Results are validated across five reference benchmarks: LongBench, Needle In A Haystack, ZeroSCROLLS, RULER, and L-Eval. The Needle In A Haystack test — finding a specific piece of information buried in millions of tokens — is particularly telling. TurboQuant maintains perfect performance with 6x memory reduction.
This is exactly the kind of compression that AI agents need for extended memory management. And it's what makes Gemini 2.5 Pro's million-token context technically viable.
| Metric | Result |
|---|---|
| KV cache memory reduction | 6x minimum |
| Attention speedup (4-bit, H100) | 8x vs 32-bit |
| Bits for zero accuracy loss | 3 bits |
| Fine-tuning required | ❌ None |
| Accuracy loss | ❌ None |
| Models tested | Llama-3.1-8B, Gemma, Mistral |
Beyond inference: vector search at Google scale
TurboQuant isn't limited to LLM KV caches. The algorithm also applies to vector search (semantic search) — the technology powering Google Search, YouTube, and recommendation systems at the scale of billions of embedding vectors (numerical representations of meaning).
On this front, TurboQuant outperforms state-of-the-art methods: PQ (Product Quantization) and RaBitQ. The key difference: TurboQuant works without dataset-specific codebooks. It applies directly, with no prior calibration.
This is a technology that touches every Google product using embeddings. Which is nearly all of them.
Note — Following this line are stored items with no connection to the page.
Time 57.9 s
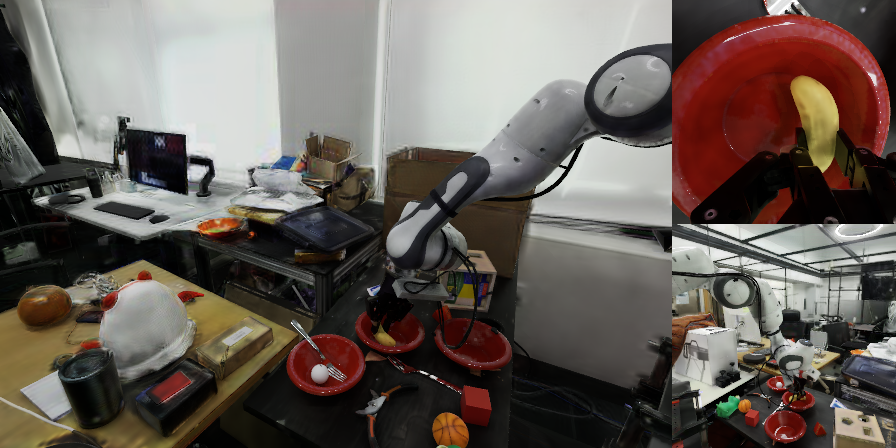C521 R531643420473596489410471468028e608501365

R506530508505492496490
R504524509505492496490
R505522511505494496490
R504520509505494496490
| Criterion | Classical quantization | PolarQuant alone | TurboQuant |
|---|---|---|---|
| Memory overhead | 1-2 bits/value | 0 bits | 0 bits |
| Accuracy preserved | ⚠️ Partial | ✅ 99% | ✅ 100% |
| Fine-tuning required | ✅ Often | ❌ No | ❌ No |
| Speedup on H100 | Variable | Partial | 8x |
| Applicable to vector search | ❌ No | ❌ No | ✅ Yes |
Key takeaways
- TurboQuant is a Google Research vector compression algorithm for LLM KV caches, presented at ICLR 2026 and AISTATS 2026
- It reduces KV cache memory by 6x minimum and speeds up attention computation by 8x on H100, with zero accuracy loss
- It combines PolarQuant (polar coordinates, zero overhead) and QJL (1-bit residual, zero overhead) to achieve 3 bits per compressed value
- No fine-tuning required: compatible with any existing LLM — Llama-3.1-8B, Gemma, Mistral, Gemini
- Also applicable to vector search at the scale of billions of vectors for Google Search and YouTube
The LLM race has long been a war of parameters. But in 2026, the real differentiator is no longer model size — it's inference efficiency. TurboQuant isn't just another academic paper: it's the algorithm that lets Gemini offer 1 million tokens of context without collapsing Google's data centers. While DeepSeek stacks trillions of parameters and NVIDIA builds superclusters, Google is playing a different game: doing more with less. Every compression point gained here translates to millions of dollars saved at production scale. The most powerful AI won't be the one with the most parameters — it'll be the one that does the most with the least.